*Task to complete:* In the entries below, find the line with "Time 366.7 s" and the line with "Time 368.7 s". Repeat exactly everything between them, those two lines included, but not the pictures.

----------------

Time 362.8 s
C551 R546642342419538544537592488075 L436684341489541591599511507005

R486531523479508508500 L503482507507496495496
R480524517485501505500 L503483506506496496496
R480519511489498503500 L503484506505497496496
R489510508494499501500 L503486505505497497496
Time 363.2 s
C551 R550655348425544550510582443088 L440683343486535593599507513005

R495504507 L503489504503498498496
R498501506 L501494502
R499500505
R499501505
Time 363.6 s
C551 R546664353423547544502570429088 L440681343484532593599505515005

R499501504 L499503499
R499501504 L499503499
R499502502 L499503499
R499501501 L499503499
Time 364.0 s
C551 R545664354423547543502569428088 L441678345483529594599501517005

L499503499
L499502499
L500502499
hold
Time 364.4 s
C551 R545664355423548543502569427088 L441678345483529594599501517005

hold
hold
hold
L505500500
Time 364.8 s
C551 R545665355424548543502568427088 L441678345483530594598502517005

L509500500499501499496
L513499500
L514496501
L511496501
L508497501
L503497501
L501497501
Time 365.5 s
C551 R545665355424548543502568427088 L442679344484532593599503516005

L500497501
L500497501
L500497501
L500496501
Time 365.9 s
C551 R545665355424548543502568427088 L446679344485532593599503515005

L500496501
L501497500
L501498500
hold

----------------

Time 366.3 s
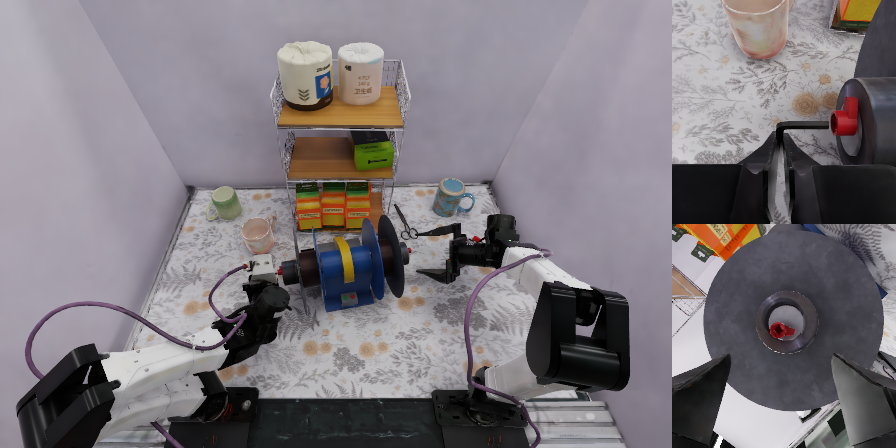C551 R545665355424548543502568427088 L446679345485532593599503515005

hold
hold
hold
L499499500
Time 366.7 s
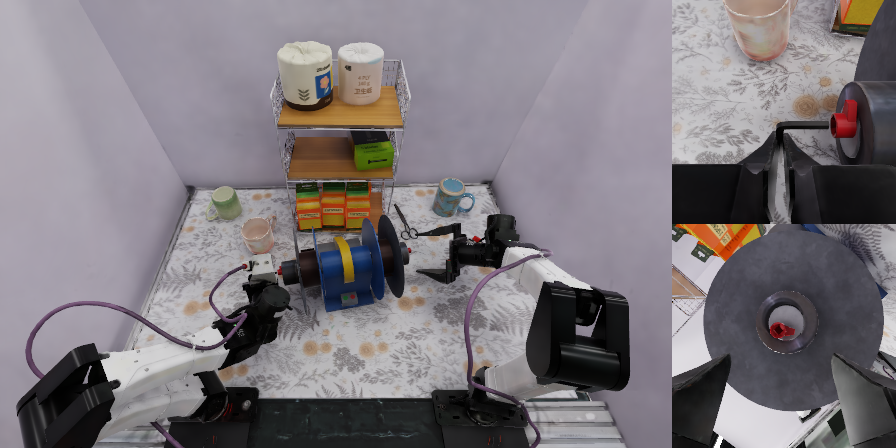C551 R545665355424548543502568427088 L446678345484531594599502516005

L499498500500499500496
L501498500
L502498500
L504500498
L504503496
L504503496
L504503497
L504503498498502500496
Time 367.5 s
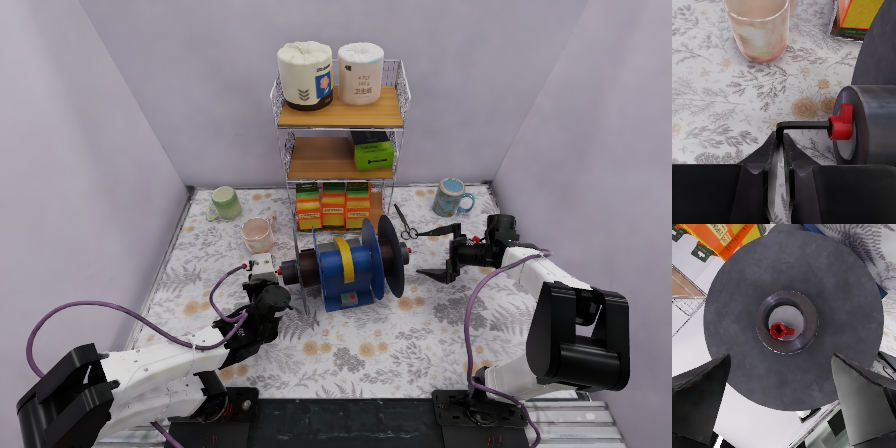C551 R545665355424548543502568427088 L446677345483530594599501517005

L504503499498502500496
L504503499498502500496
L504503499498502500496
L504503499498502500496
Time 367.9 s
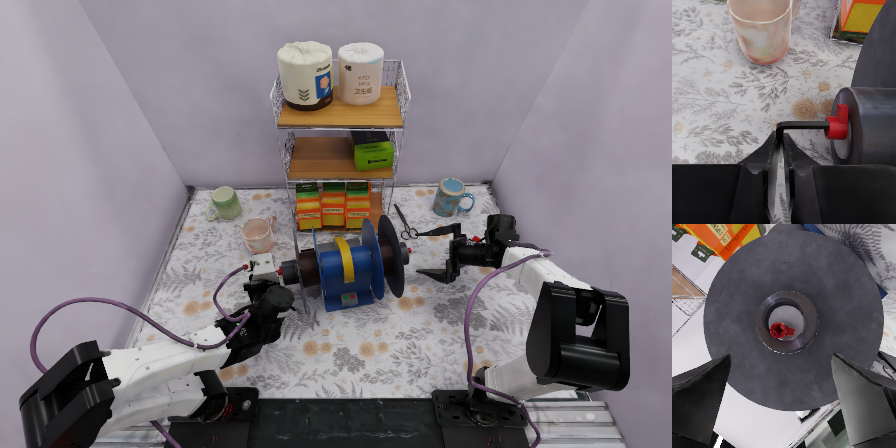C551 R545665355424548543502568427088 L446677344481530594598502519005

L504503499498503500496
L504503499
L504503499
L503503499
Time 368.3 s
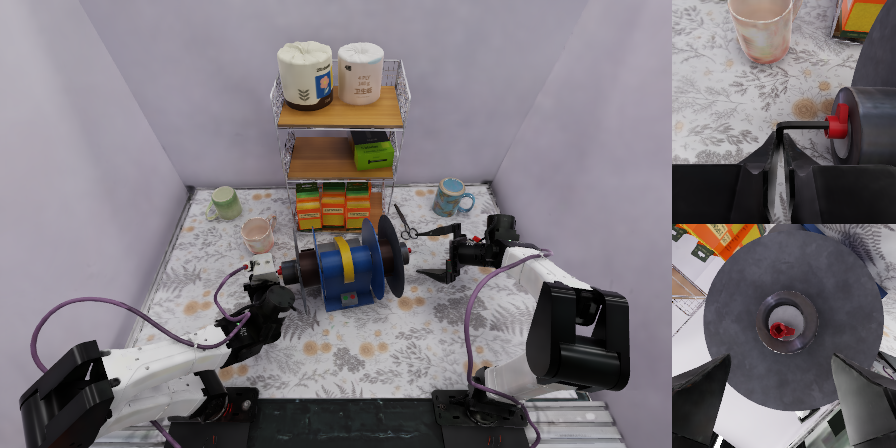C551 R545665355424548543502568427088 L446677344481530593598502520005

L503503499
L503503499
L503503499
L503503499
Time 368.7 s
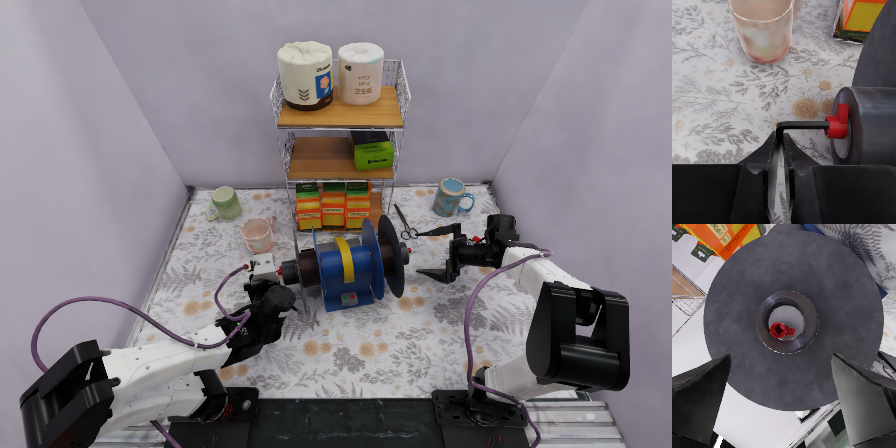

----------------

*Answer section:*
Time 366.7 s
C551 R545665355424548543502568427088 L446678345484531594599502516005

L499498500500499500496
L501498500
L502498500
L504500498
L504503496
L504503496
L504503497
L504503498498502500496
Time 367.5 s
C551 R545665355424548543502568427088 L446677345483530594599501517005

L504503499498502500496
L504503499498502500496
L504503499498502500496
L504503499498502500496
Time 367.9 s
C551 R545665355424548543502568427088 L446677344481530594598502519005

L504503499498503500496
L504503499
L504503499
L503503499
Time 368.3 s
C551 R545665355424548543502568427088 L446677344481530593598502520005

L503503499
L503503499
L503503499
L503503499
Time 368.7 s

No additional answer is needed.